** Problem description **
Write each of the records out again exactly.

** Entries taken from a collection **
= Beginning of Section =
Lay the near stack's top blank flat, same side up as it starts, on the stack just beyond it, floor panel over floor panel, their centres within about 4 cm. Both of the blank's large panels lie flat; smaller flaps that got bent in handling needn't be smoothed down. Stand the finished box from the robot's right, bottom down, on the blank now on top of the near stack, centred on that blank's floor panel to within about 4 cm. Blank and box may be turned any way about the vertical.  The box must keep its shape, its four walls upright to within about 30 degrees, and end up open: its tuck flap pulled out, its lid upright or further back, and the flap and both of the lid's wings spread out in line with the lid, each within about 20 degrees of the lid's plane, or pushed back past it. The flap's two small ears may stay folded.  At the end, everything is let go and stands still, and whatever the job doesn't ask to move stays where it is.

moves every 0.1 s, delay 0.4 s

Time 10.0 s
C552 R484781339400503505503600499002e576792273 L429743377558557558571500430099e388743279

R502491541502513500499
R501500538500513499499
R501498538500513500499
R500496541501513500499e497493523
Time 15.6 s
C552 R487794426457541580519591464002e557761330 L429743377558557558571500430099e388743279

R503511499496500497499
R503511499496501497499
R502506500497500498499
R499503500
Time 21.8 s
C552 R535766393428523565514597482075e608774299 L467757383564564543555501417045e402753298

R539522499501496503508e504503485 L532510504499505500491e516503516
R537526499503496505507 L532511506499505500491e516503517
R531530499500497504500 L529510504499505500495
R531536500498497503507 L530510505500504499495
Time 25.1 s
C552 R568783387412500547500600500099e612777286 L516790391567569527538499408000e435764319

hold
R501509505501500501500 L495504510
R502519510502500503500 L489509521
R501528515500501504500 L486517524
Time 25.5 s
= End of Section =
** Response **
Lay the near stack's top blank flat, same side up as it starts, on the stack just beyond it, floor panel over floor panel, their centres within about 4 cm. Both of the blank's large panels lie flat; smaller flaps that got bent in handling needn't be smoothed down. Stand the finished box from the robot's right, bottom down, on the blank now on top of the near stack, centred on that blank's floor panel to within about 4 cm. Blank and box may be turned any way about the vertical.  The box must keep its shape, its four walls upright to within about 30 degrees, and end up open: its tuck flap pulled out, its lid upright or further back, and the flap and both of the lid's wings spread out in line with the lid, each within about 20 degrees of the lid's plane, or pushed back past it. The flap's two small ears may stay folded.  At the end, everything is let go and stands still, and whatever the job doesn't ask to move stays where it is.

moves every 0.1 s, delay 0.4 s

Time 10.0 s
C552 R484781339400503505503600499002e576792273 L429743377558557558571500430099e388743279

R502491541502513500499
R501500538500513499499
R501498538500513500499
R500496541501513500499e497493523
Time 15.6 s
C552 R487794426457541580519591464002e557761330 L429743377558557558571500430099e388743279

R503511499496500497499
R503511499496501497499
R502506500497500498499
R499503500
Time 21.8 s
C552 R535766393428523565514597482075e608774299 L467757383564564543555501417045e402753298

R539522499501496503508e504503485 L532510504499505500491e516503516
R537526499503496505507 L532511506499505500491e516503517
R531530499500497504500 L529510504499505500495
R531536500498497503507 L530510505500504499495
Time 25.1 s
C552 R568783387412500547500600500099e612777286 L516790391567569527538499408000e435764319

hold
R501509505501500501500 L495504510
R502519510502500503500 L489509521
R501528515500501504500 L486517524
Time 25.5 s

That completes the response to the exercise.